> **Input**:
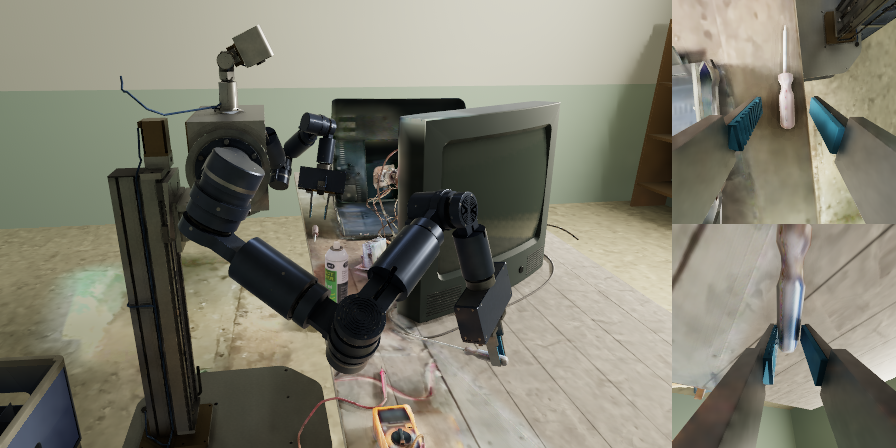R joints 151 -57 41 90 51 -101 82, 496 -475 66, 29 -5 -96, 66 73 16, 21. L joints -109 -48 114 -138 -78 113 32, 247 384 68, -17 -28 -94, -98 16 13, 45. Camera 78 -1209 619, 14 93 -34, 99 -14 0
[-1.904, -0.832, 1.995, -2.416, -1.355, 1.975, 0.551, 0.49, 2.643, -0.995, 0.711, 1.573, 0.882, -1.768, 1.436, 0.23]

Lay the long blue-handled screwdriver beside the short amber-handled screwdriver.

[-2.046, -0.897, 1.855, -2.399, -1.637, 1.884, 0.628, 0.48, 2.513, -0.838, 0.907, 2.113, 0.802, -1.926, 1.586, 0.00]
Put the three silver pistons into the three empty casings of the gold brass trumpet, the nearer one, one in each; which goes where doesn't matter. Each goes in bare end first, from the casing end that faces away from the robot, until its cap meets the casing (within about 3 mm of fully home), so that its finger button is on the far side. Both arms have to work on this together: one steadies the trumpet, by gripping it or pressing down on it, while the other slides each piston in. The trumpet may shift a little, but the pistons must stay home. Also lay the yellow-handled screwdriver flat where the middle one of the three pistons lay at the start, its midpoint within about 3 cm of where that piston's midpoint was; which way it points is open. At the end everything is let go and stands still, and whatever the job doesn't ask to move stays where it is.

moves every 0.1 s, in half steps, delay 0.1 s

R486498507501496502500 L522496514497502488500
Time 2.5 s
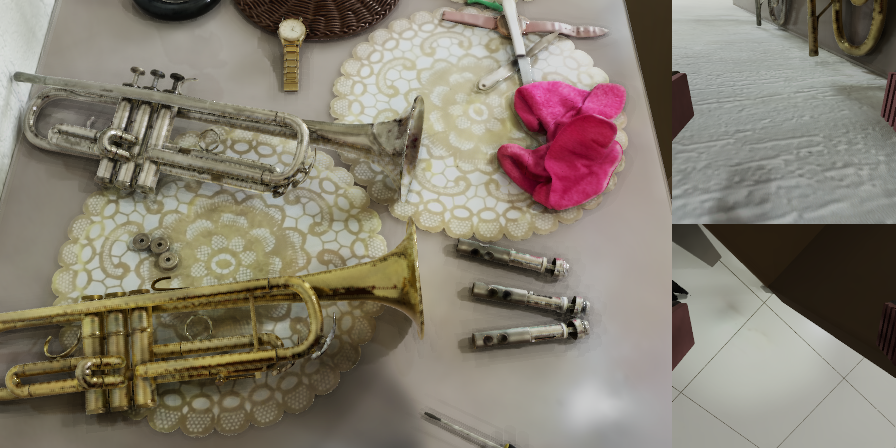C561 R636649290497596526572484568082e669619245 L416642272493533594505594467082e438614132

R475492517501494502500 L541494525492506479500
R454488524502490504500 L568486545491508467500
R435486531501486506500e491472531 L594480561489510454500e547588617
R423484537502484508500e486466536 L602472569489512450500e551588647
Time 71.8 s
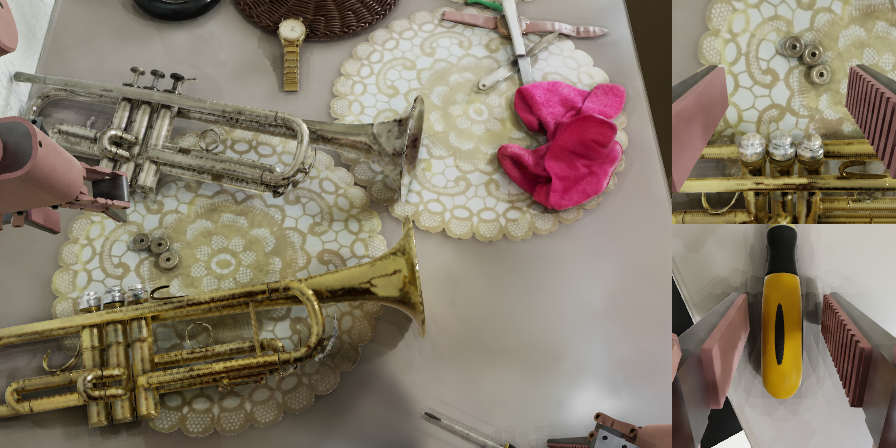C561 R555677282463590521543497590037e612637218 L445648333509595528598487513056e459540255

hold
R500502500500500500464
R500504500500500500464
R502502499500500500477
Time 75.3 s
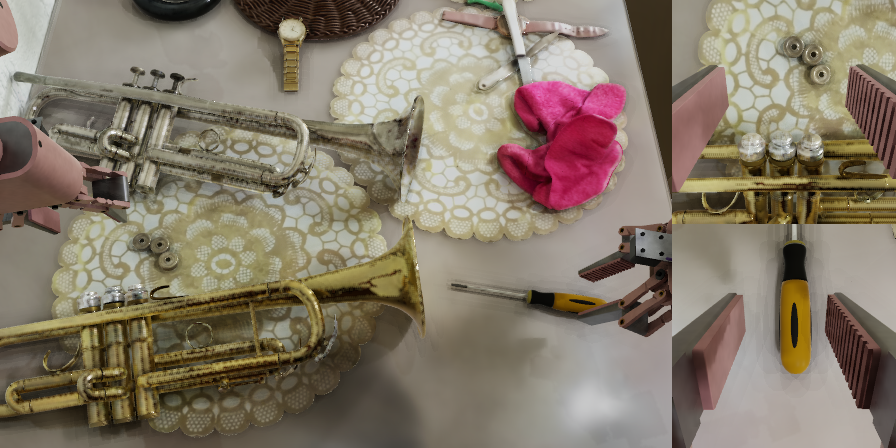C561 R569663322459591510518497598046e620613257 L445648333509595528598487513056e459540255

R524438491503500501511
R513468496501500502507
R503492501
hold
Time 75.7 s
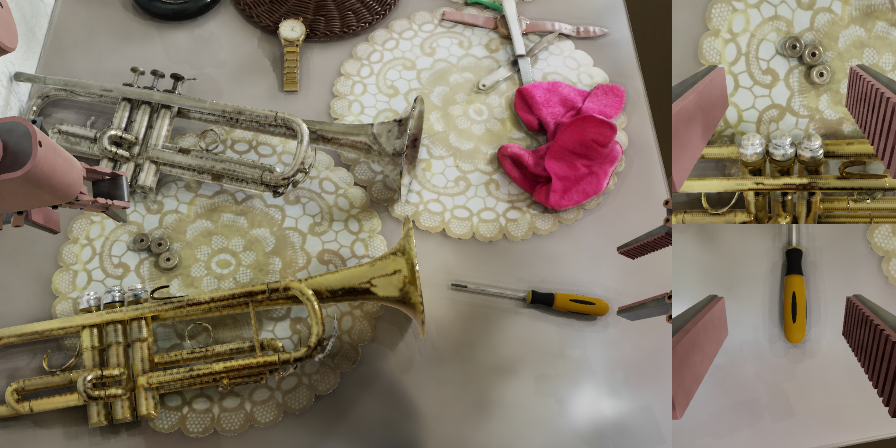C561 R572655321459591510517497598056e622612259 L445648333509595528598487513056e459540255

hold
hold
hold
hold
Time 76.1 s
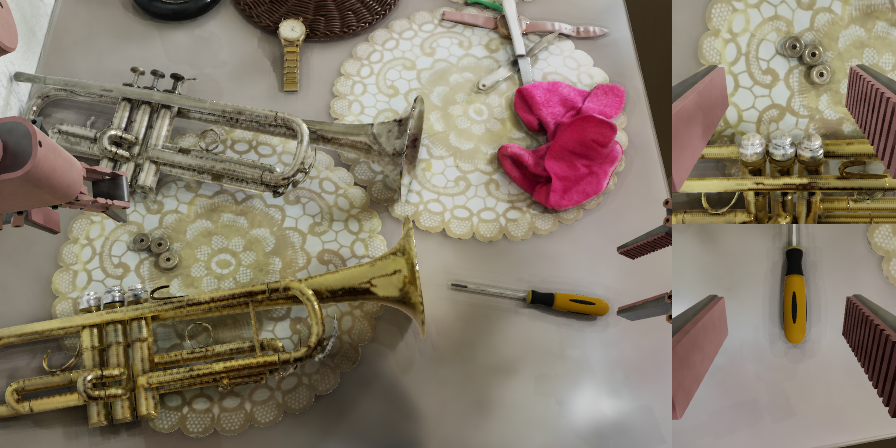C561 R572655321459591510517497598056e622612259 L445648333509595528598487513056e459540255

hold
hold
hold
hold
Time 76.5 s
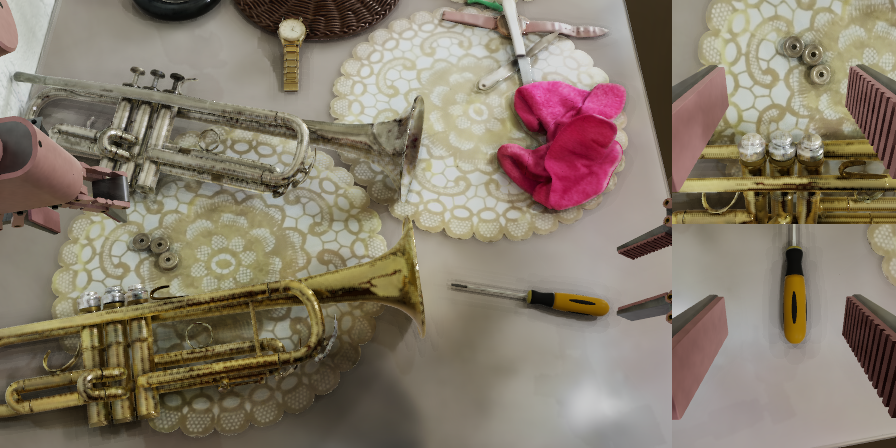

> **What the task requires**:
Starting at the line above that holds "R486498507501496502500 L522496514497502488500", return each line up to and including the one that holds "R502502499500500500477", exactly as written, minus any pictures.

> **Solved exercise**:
R486498507501496502500 L522496514497502488500
Time 2.5 s
C561 R636649290497596526572484568082e669619245 L416642272493533594505594467082e438614132

R475492517501494502500 L541494525492506479500
R454488524502490504500 L568486545491508467500
R435486531501486506500e491472531 L594480561489510454500e547588617
R423484537502484508500e486466536 L602472569489512450500e551588647
Time 71.8 s
C561 R555677282463590521543497590037e612637218 L445648333509595528598487513056e459540255

hold
R500502500500500500464
R500504500500500500464
R502502499500500500477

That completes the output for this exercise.